Per le famiglie più fragili ARERA annuncia un aumento dei costi dell’energia elettrica

L’aumento del 18,2% per i clienti vulnerabili è inaccettabile.

Un nuovo duro colpo per le famiglie italiane più fragili. L’Autorità di Regolazione per Energia Reti e Ambiente (ARERA) ha annunciato un aumento del 18,2% delle bollette elettriche per i clienti vulnerabili nel primo trimestre del 2025. Una decisione che innesca allarme e preoccupazione tra i consumatori, già alle prese con una crisi economica e sociale senza precedenti.

Perché i prezzi aumentano così tanto?

Le cause di questo aumento sono molteplici e complesse, ma tra le principali troviamo l’instabilità geopolitica internazionale e l’aumento dei prezzi del gas naturale, che influenza direttamente i costi di produzione dell’energia elettrica. In pratica, le famiglie pagano le conseguenze di una situazione che esula dal loro controllo. Pagano i costi delle guerre che non hanno voluto.

Le conseguenze per i più deboli

L’aumento delle bollette rappresenta un duro colpo per milioni di italiani, soprattutto per gli anziani, le persone con disabilità, i nuclei familiari numerosi e coloro che vivono in condizioni di disagio economico. Molte famiglie si trovano già da tempo di fronte alla scelta di dover rinunciare a beni di prima necessità, come il riscaldamento, per le spese sempre più elevate.

Cosa si può fare?

È urgente che il governo intervenga per mitigare gli effetti di questi aumenti e proteggere le famiglie più vulnerabili. A.Ba.Co. chiede:

  • Aumento dei bonus sociali: È necessario incrementare il valore dei bonus sociali e ampliarne la platea dei beneficiari, per garantire un sostegno concreto a chi ne ha più bisogno.
  • Misure di efficienza energetica: Investire in programmi per migliorare l’efficienza energetica degli edifici, soprattutto quelli occupati da famiglie a basso reddito.
  • Trasparenza e controllo sui prezzi: Rafforzare i controlli sui mercati energetici per evitare speculazioni e garantire prezzi più equi per i consumatori.
  • Sostegno alle imprese locali: Promuovere lo sviluppo di fonti di energia rinnovabile a livello locale, per ridurre la dipendenza dalle importazioni di gas e petrolio.

Le associazioni dei consumatori hanno il dovere di denunciare questa situazione e di chiedere al governo e alle istituzioni competenti di intervenire con urgenza.

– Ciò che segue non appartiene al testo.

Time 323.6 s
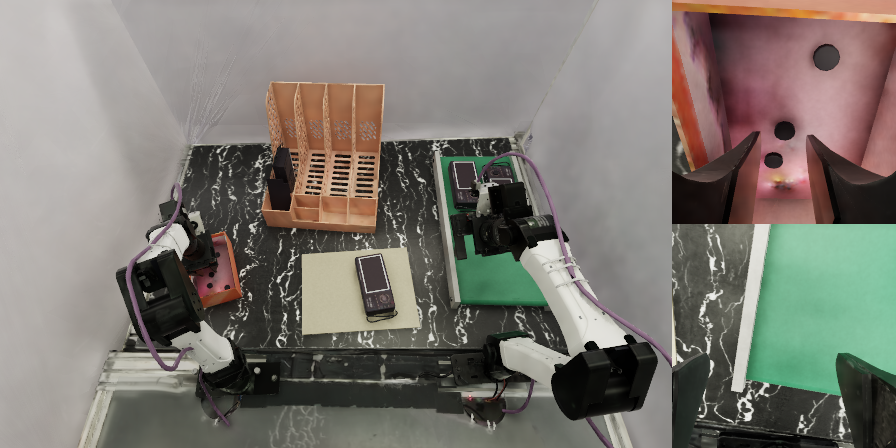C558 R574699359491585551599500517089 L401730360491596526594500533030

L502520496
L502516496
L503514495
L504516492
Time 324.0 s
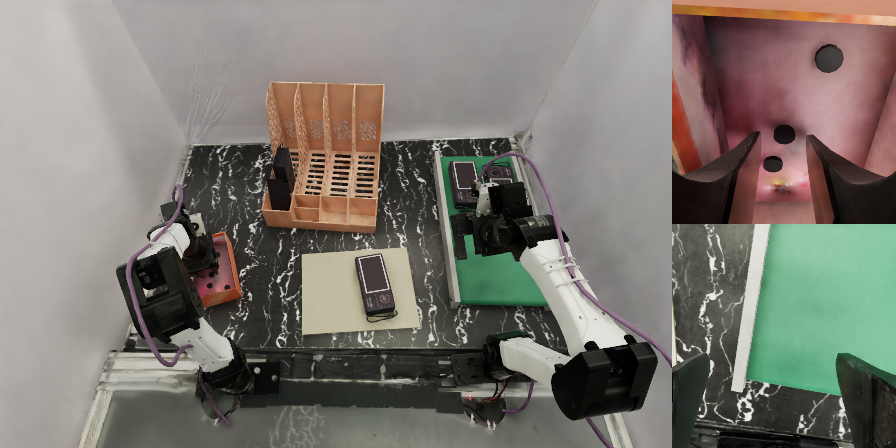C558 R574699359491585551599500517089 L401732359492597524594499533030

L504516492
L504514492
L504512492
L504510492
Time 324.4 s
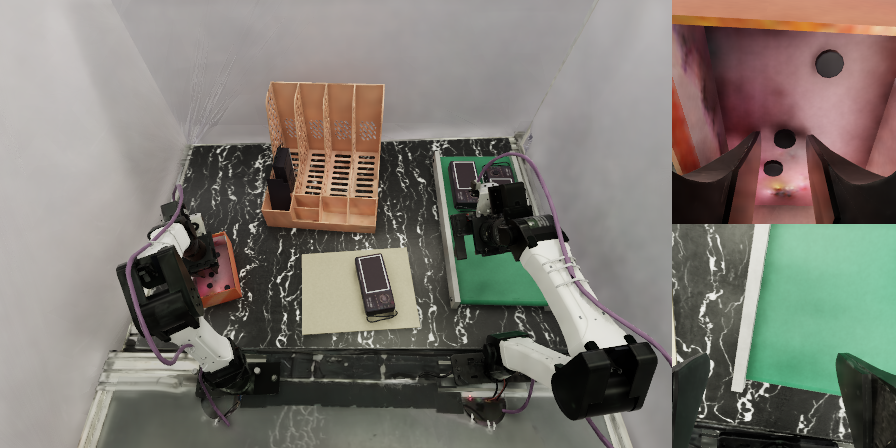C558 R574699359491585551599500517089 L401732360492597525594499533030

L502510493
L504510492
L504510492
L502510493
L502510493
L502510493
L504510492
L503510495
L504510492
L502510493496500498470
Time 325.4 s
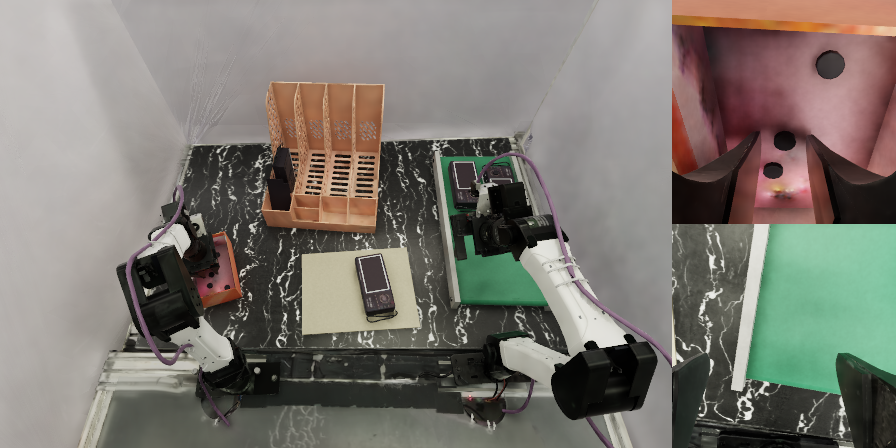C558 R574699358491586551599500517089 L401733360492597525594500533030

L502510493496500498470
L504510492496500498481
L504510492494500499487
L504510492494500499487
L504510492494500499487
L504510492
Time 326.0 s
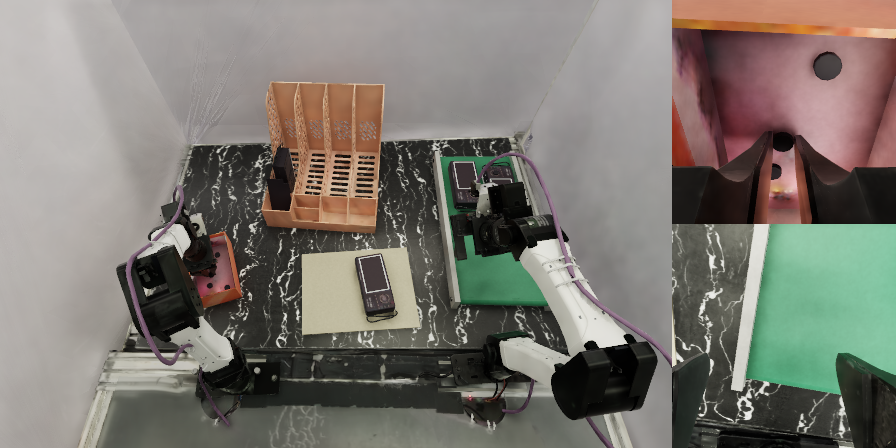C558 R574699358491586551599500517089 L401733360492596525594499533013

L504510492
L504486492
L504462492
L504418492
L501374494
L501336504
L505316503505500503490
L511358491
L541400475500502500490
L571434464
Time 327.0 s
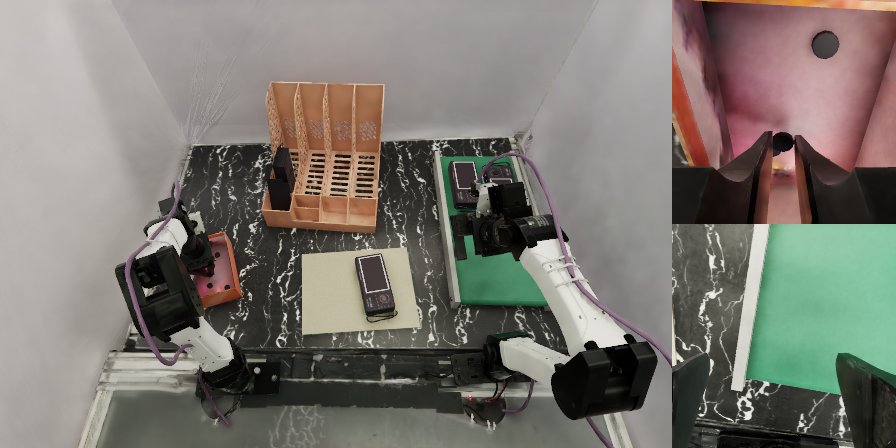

È necessario un confronto aperto e costruttivo con le istituzioni per trovare soluzioni concrete e durature a questo problema.

Non possiamo permettere che le famiglie italiane più fragili continuino a pagare il prezzo più alto della crisi energetica.

A.Ba.Co. continuerà a lottare per i diritti dei consumatori e a chiedere misure concrete per garantire a tutti il diritto a un’energia accessibile e sostenibile.